## 4 Prisoners

The end of the 100 Prisoners post asked if there is a way to show that there does not exist a strategy that meets the coupon collector lower bound for release when there are $N > 3$ prisoners.

Let’s first establish strategies for $N \leq 3$. Note that for $N = 1$, the prisoner can declare victory on the first day, which trivially meets the coupon collector lower bound. Similarly, for $N = 2$, the first time a new prisoner enters after the first day, the prisoner can declare victory since there is only one other prisoner, who entered on the first day. Again, this trivially meets the coupon collector bound.

For $N = 3$, we actually need to use the light switch. On day 1, the first prisoner turns the light switch off. The next new prisoner (second prisoner) to enter turns the light switch on. The next new prisoner (third prisoner) to see the light switch on declares victory. Once again, this meets the coupon collector lower bound.

Why don’t we have luck for $N = 4$? We can arrive at it by contradiction: suppose there is a strategy that meets the coupon collector lower bound. Note that this requires the fourth prisoner to be able to determine based on the time of first entry and by looking at the light bulb whether or not he is the fourth prisoner. Without the light switch, all a new prisoner knows for any time $t \geq 4$ days is that he is not the first prisoner. Thus, if such a strategy should work, for $t \geq 4$, the light switch should uniquely identify whether or not three other prisoners have visited the room or not.

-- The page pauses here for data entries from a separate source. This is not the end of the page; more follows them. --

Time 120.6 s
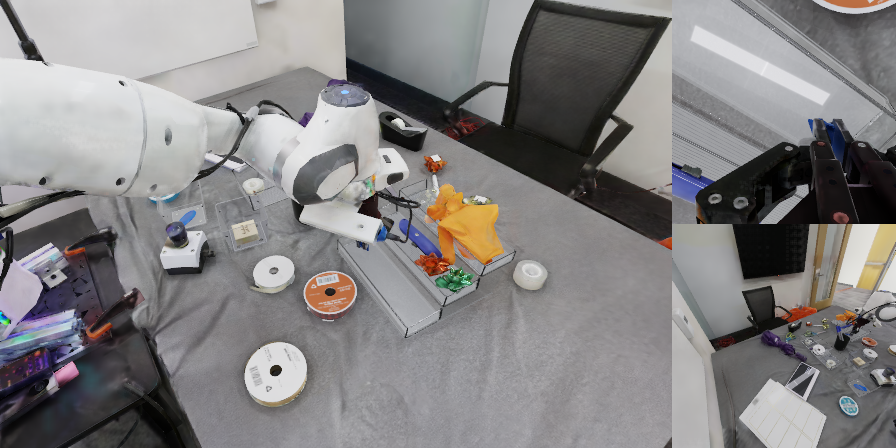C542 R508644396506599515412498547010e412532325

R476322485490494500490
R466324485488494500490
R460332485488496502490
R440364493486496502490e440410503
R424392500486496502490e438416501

Without loss of generality, for $t \geq 4$, the switch will be on if and only if three of the prisoners have visited the room already. Suppose a prisoner enters the room for the first time on some day $t \geq 4$. If the light switch is off, then the prisoner must set the switch for the next day. However, the only information available to the prisoner is $t$ and the position of the switch, which indicates that either one or two prisoners have visited the room previously. If the prisoner sets the switch to on, and only one prisoner had visited the room before, the switch was set incorrectly. On the other hand, if the prisoner sets the switch to off, and two prisoners had visited the room before, the switch was also set incorrectly. Thus, we have arrived at a contradiction, and no strategy can achieve the coupon collector lower bound. Calculating an expected lower bound based on this argument and extending the argument to all $N > 3$ are left as exercises.

While the above argument indicates that the coupon collector lower bound is not tight for $N = 4$, it does not say whether the strategy given in the previous post is the best one can do. In fact, it is not, and what follows is a better strategy. Now, the light switch is used to indicate whether there have been an even or odd number of visitors to the room. The first visitor to the room switches it on, and on any prisoner’s first visit to the room thereafter changes the state of light switch:

1st prisoner changes the switch to ‘on’
2nd prisoner enters for the first time with the switch ‘on’ and changes it to ‘off’
3rd prisoner enters for the first time with the switch ‘off’ and changes it to ‘on’
4th prisoner enters for the first time with the switch ‘on’ and changes it to ‘off’

Note that since the third prisoner is only person to see the light switch off on his first time in the room, he can uniquely identify that there is only one prisoner left, and the next time he enters the room and sees the switch is off, he can declare victory. Likewise, if the first or second prisoner reenter the room after the third prisoner and before the fourth prisoner, then he can also figure out that there is only one prisoner left and can declare victory the next time he sees the switch off. It turns out the probability that both of them visit, which results in an expected time to release of

4/3 + $\mathbb{E}$ [coupon collector],

is 1/3; the probability only one of then visits, which results in an expected time to release of

2 + $\mathbb{E}$ [coupon collector],

is 1/3; and the probability that neither visits, which results in an expected time to release of

4 + $\mathbb{E}$ [coupon collector],

is 1/3. Thus, the expected time to release is $\frac{22}{9} + \mathbb{E}$ [coupon collector], where $\mathbb{E}$ [coupon collector] $= \frac{25}{3}$. This drops the expected time after coupon collector from $12$ to about $2.4$. Of course, we are taking advantage of the the fact that the number of prisoners is so small. I suspect it will be more difficult to make such pronounced improvements over the earlier strategy for larger $N$.